I feel like as a general rule of thumb, and this doesn't really fall on the gov/not gov axis but can be applied, too many EAs work in intellectual pursuits and not enough in power/relationship pursuits. 

This isn't based on a numerical analysis or anything, just my intuition of the status incentives and personal passions of group members.

So e.g. I wouldn't necessarily expect the amount of EAs in government to be too low but maybe those working directly in partisan politics/organizing/fundraising to be too low. If I had to guess we are ~properly allocating towards policy makers both within think tanks and within executive branch orgs. 
 

Seth Ariel Green 🔸 @ 2025-09-09T20:06 (+2)

Yes, I think there is something to this. We might have suboptimal talent distributions from a social POV if EAs are naturally attracted to certain kinds of work in a way that unconsciously/consciously influences career calculuses.

David_Moss @ 2025-09-09T19:04 (+5)

For reference, about 10% of EAs in the last EA Survey reported their career plan as working in government or policy. That's not very far behind the top categories, and it doesn't account for the 14% of respondents still deciding.

Brad West🔸 @ 2025-09-09T20:35 (+4)

Great piece! This connects directly to something I've been thinking about in my recent post on "orthogonal impact." The key insight isn't just that government roles have impact—it's that they often have the most impact through levers that aren't measured or incentivized by the job itself.

Consider the contrast: if you work at GiveWell or an EA-aligned charity, your performance metrics likely align with doing good. The counterfactual person who'd take your job would also be trying to maximize impact—that's literally what they're paid to do. But in government (or corporations, academia, etc.), the situation is different. A USDA official is evaluated on processing efficiency and regulatory compliance, not on whether they quietly shifted procurement standards to help millions of animals. A congressional staffer gets promoted for serving their boss well, not for adding crucial language to obscure bills that could save lives.

This misalignment between job incentives and impact opportunities is exactly what creates the leverage. The counterfactual government employee would likely focus on what gets measured—hitting their KPIs, avoiding controversy, climbing the ladder. They wouldn't spend political capital pushing for open data standards or championing unglamorous but vital legislation. These orthogonal opportunities for good sit neglected precisely because they don't help anyone's career.

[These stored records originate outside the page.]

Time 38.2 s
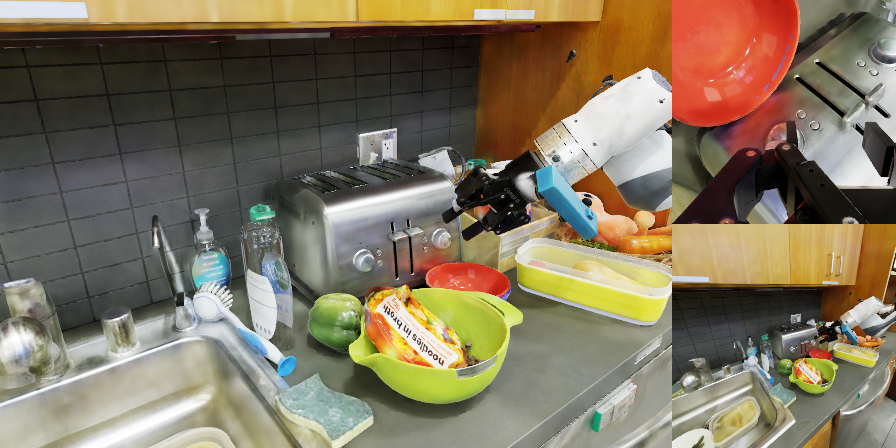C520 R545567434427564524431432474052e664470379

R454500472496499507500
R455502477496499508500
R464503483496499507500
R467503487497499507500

Your point about government being "essential infrastructure for EA goals" is spot-on. We need people willing to occupy these positions and utilize both the official powers AND the unmeasured discretionary opportunities they contain.

lauren_mee 🔸 @ 2025-09-10T12:15 (+3)

I agree this is an overlooked career path, and one that many advising orgs (including historically my own) haven’t given consistent treatment.

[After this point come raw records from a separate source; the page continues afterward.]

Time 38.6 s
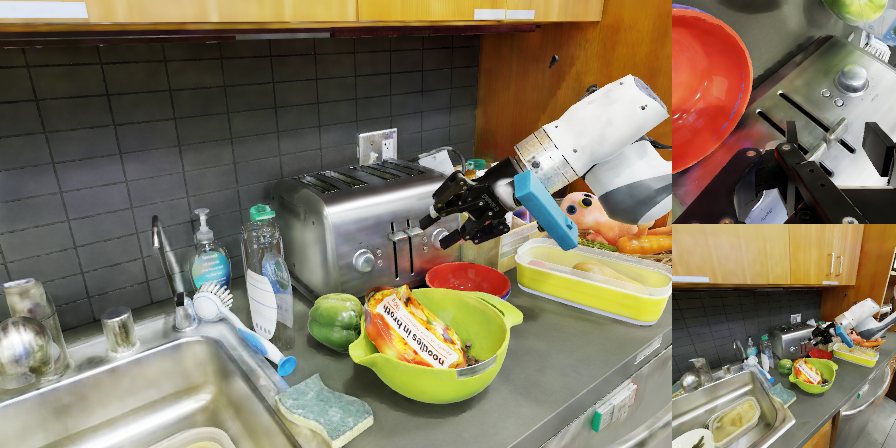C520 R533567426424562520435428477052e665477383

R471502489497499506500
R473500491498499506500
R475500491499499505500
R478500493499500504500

My impression is that more EAs are working in government than we realise, and that many advising organisations do consider it highly impactful. The challenge is that government roles come with expectations of impartiality, so there’s a real limit to how openly funders or career groups can promote specific pathways without undermining credibility.

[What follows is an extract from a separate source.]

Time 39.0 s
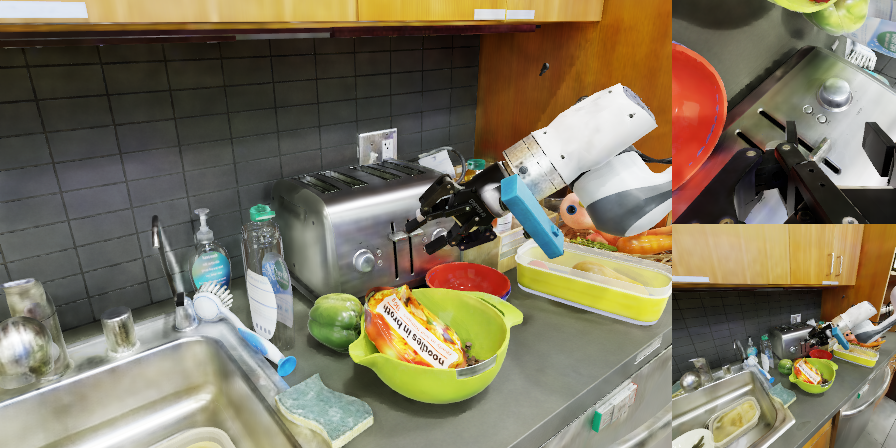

That said, I think we could do much more to bring policy conversations into spaces like EAGs. The community would benefit from normalising government service as a long-term route to influence, not just as an “adjacent” option.

For those interested, Impactful Policy Careers has done excellent work in the European context, though even we face restrictions on how openly they can be promoted.

Impatient_Longtermist @ 2025-09-09T18:30 (+3)

Completely agree with this analysis. For readers interested in a high impact career in the UK civil service I recommend checking out Impactful Government Careers. We offer 1:1 discussions and a weekly job mailing list of high impact roles in government.

Mo Putera @ 2025-09-09T18:06 (+2)

On this note, Probably Good's Civil Service in LMICs as a High-Impact Career Path is a great first stop for EAs from LMICs. Their job board is great too.

BearNavy @ 2025-09-09T18:23 (+1)

If you wanted to change the world, would you rather influence a $220M nonprofit budget, or a $220B government budget?